FIELD OF THE INVENTION
[0002] The present application relates to distributed applications
and more particularly to using template messages to optimize
messaging.
BACKGROUND OF THE INVENTION
[0003] Distributed software applications often interact across
computer networks via asynchronous messaging protocols. Typically,
those distributed messaging applications are designed such that the
sender and receiver parts of the applications agree on the content
and format of the messages to be exchanged. In message passing, it
is often the case that a series of messages will be sent, only to
have each message differ from the rest by a few key fields. That
is, the bulk of the message remains the same across all messages in
the series. In such a case, sending the entire message each time is
clearly inefficient. Therefore, what is desirable is a method that
efficiently handles messages in such situations.

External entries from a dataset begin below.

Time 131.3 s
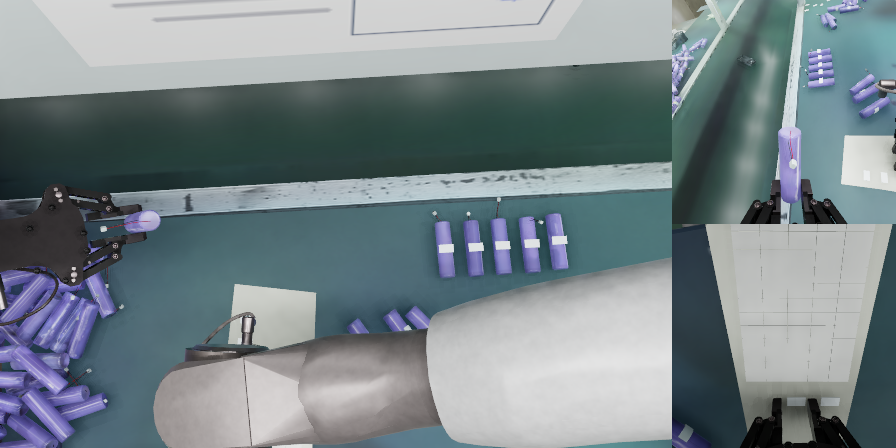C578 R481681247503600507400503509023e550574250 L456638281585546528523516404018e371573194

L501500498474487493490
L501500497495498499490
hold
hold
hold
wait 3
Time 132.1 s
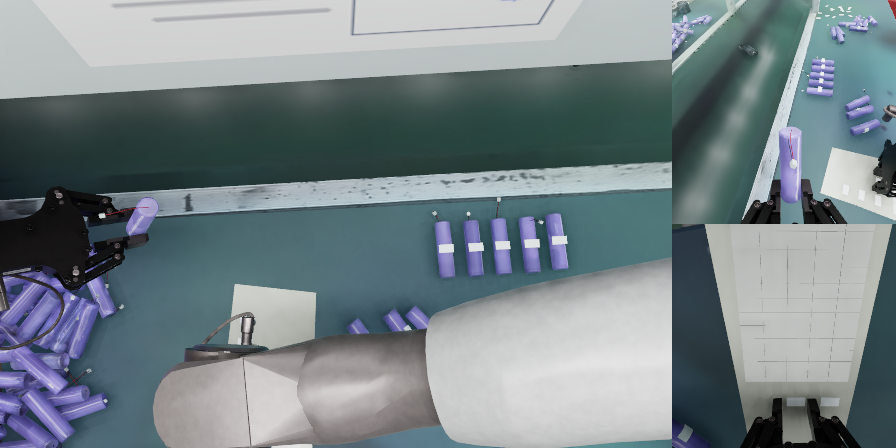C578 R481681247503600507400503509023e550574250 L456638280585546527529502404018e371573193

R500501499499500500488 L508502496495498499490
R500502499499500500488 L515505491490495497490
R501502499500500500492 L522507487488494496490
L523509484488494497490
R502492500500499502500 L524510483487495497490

BRIEF SUMMARY OF THE INVENTION
[0004] A method of optimizing a software messaging system is
provided. The method in one aspect may comprise autonomously
detecting patterns of repeated data in a plurality of messages;
generating a plurality of template messages, each of said plurality
of template messages containing a different pattern of repeated
data detected in said plurality of messages; assigning a
correlation identifier to said each template message. Said
generating may further include replacing a template message with
one determined to have more of commonly repeated data. The method
may also include storing said each template message identified by a
corresponding correlation identifier.
[0005] The method may further comprise, for each message being
communicated, extracting dynamic portion of said each message and
generating a field message to contain the dynamic portion;
selecting a template message from said plurality of template
messages having message content of said each message; associating a
correlation identifier identifying said selected template message
with said field message; and communicating said field message to a
recipient application.
[0006] The method may further comprise, recomposing said each
message using said field message and said correlation identifier.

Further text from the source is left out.